A piece of poetic language isn’t an argument, exactly, but you can do something like steelmanning here as well.

When I read something like the Diamond Sutra, my mental model is something like a robot or machine with a bunch of joints.

Each sentence or idea could mean a lot of different things. It’s like a segment with a ball-and-socket joint and some degrees of freedom.  Put in another idea from the text and you add another piece of the robot, with its own degrees of freedom, but there’s a constraint now, based on the relationship of those ideas to each other.  (For example: I don’t know what the authors mean by the word “form”, but I can assume they’re using it consistently from one chapter to another.)  And my own prior knowledge and past experiences also constrain things: if I want the Diamond Sutra to click into the machine called “Sarah’s beliefs,” it has to be compatible with materialism (or at least represent some kind of subjective mental phenomenon encoded in our brains, which are made of cells and atoms.)

If I read the whole thing and wiggle the joints around, sooner or later I’ll either get a sense of “yep, that works, I found an interpretation I can use” when things click into place, or “nope, that’s not actually consistent/meaningful” when I get some kind of contradiction.

I picture each segment of the machine as having a continuous range of motion. But the set of globally stable configurations of the whole machine is discrete. They click into place, or jam.

You can think of this with energy landscape or simulated-annealing metaphors. Or you can think of it with moduli space metaphors.

This gives me a way to think about mystical or hand-wavy notions that’s not just free-association or “it could mean anything”, which don’t give me enough structure.  There is structure, even when we’re talking about mysticism; concepts have relationships to other concepts, and some ways of fitting them together are kludgey while others are harmonious.

It can be useful to entertain ideas, to work out their consequences, before you accept or reject them.

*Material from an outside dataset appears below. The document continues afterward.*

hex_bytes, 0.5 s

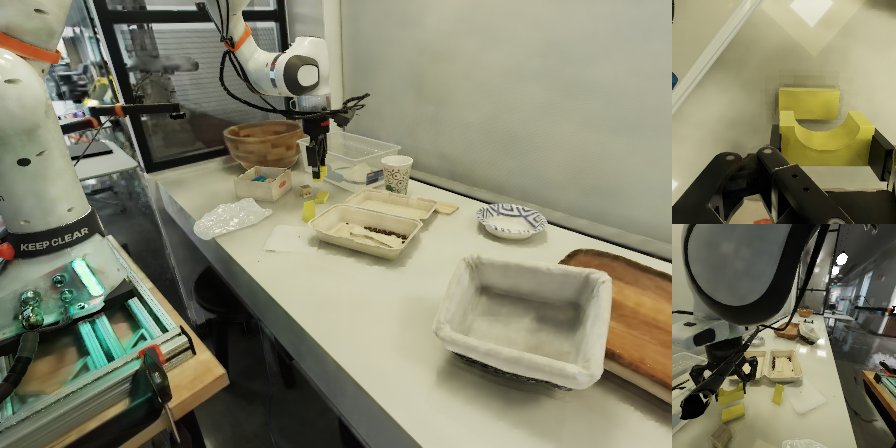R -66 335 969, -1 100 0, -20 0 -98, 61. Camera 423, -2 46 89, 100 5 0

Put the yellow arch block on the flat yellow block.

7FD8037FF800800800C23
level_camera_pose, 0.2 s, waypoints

And not just ideas. When I go to engage in a group activity like CFAR, the cognitive-science-based self-improvement workshop where I spent this weekend, I naturally fall into the state of provisionally accepting the frame of that group.  For the moment, I assumed that their techniques would work, engaged energetically with the exercises, and I’m waiting to evaluate the results objectively until after I’ve tried them.  My “machine” hasn’t clicked completely yet — there are still some parts of the curriculum I haven’t grokked or fit into place, and I obviously don’t know about the long-term effects on my life.  But I’m going to be wiggling the joints in the back of my mind until it does click or jam.  People who went into the workshop with a conventionally “skeptical” attitude, or who went in with something like an assumption that it could only mean one thing, tended to think they’d already seen the curriculum and it was mundane.

I’m not trying to argue for credulousness.  It’s more like a kind of radical doubt: being aware there are many possible meanings or models and that you may not have pinned down “the” single correct one yet.